The Role of Thrift Plan Committee and LESOP Fiduciary
     As the fiduciary of the TXU Thrift Plan, the Thrift Plan Committee is responsible for voting the TXU common stock held by the TXU Common Stock Fund and the allocated shares of TXU common stock held by the LESOP Portion of the Thrift Plan. By completing the voting process, you are instructing the Thrift Plan Committee how to vote those shares of TXU common stock allocated to your Thrift Plan account. Mellon Bank, the trustee, will be collecting your responses and voting your shares for the Committee.
     The Committee also has the authority and responsibility to vote the shares of TXU common stock for which they have not received voting instructions by the September 4 deadline. The Committee will vote such shares in the same proportion as those shares for which voting instructions were received, as required by the Thrift Plan. This authority is consistent with the requirements of the Thrift Plan and the Employee Retirement Income Security Act of 1974, as amended (ERISA). By completing the voting process, you are also instructing the Thrift Plan Committee how to vote those shares of TXU common stock that were not directed by other participants.

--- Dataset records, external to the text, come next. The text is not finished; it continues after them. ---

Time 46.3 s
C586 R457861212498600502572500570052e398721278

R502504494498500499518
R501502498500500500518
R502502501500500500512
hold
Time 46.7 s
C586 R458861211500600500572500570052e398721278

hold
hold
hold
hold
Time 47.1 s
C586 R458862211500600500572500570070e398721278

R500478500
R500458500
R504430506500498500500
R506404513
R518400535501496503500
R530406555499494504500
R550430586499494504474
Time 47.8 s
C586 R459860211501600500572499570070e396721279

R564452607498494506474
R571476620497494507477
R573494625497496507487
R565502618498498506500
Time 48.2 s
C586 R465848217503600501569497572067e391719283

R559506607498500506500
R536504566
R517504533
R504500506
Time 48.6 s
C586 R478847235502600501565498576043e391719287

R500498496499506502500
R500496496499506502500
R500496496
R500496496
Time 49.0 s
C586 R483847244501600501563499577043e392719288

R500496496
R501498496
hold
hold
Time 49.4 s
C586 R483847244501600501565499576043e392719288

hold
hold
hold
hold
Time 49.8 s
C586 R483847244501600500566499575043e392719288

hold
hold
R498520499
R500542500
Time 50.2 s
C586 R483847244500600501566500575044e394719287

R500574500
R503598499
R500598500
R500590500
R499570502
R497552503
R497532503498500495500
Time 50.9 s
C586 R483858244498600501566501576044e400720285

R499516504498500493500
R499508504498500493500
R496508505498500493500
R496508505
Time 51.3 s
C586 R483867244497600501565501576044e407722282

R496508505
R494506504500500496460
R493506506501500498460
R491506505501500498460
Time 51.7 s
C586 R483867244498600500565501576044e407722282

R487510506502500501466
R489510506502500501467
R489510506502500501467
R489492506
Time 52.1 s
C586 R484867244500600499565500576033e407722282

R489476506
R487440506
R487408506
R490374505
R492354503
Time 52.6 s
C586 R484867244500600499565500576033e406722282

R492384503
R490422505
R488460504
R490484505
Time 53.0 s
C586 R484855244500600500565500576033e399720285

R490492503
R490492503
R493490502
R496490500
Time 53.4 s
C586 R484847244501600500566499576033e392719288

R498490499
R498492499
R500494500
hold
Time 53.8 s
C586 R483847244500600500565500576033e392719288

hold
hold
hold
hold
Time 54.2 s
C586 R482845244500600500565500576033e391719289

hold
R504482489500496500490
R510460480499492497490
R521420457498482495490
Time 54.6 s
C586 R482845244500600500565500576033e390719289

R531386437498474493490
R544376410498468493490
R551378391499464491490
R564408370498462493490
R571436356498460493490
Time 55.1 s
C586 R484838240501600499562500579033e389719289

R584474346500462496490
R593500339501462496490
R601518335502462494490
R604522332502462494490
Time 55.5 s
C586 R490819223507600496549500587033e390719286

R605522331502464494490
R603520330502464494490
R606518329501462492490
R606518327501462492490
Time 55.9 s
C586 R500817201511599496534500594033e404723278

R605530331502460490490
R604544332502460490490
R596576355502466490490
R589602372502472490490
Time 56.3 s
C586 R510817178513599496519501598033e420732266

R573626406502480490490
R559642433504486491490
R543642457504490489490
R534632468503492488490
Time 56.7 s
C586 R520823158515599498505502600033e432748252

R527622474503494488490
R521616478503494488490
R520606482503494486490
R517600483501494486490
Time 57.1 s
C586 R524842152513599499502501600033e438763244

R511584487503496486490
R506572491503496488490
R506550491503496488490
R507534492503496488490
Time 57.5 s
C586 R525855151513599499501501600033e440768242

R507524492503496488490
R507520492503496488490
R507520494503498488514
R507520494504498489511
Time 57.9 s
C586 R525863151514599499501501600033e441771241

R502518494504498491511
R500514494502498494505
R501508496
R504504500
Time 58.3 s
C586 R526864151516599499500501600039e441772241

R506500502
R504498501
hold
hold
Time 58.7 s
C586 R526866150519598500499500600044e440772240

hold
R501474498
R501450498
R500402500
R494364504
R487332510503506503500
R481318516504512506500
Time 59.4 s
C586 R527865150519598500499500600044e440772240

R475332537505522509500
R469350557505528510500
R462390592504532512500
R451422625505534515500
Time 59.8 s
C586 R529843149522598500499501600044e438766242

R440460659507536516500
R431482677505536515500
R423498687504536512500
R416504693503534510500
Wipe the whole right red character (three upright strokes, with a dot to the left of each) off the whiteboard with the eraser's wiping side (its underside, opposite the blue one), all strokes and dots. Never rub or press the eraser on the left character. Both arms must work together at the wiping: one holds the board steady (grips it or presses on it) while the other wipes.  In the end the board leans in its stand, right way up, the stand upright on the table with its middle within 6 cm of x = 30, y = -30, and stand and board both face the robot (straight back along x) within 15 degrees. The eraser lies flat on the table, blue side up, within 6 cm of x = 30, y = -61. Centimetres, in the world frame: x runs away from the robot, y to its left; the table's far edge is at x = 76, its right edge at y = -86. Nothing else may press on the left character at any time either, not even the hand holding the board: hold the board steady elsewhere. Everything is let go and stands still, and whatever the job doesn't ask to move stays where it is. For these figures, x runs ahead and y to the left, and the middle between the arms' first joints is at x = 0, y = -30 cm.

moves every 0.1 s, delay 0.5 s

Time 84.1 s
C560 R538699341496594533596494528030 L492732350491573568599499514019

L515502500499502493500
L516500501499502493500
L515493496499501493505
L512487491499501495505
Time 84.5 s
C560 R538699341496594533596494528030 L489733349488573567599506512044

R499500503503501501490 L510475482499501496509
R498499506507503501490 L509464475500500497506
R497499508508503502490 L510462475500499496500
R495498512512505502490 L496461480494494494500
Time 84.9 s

     The unallocated shares of TXU common stock held by the LESOP portion of the Thrift Plan will be voted by United States Trust Company, National Association, at its sole discretion consistent with its fiduciary duties under ERISA. U.S. Trust has been retained by the Thrift Plan Committee as an independent fiduciary for the unallocated shares in conjunction with the vote on the proposed merger.
     By signing, dating and returning the voting instruction card, you are accepting, for purposes of this proxy solicitation only, your designation as a “named fiduciary” in order to direct the Committee: (1) how to vote the shares of TXU common stock allocated to your Thrift Plan account, and (2) how to vote a proportionate number of shares of TXU common stock allocated to the accounts of other Thrift Plan participants who do not provide timely voting instructions to the Committee.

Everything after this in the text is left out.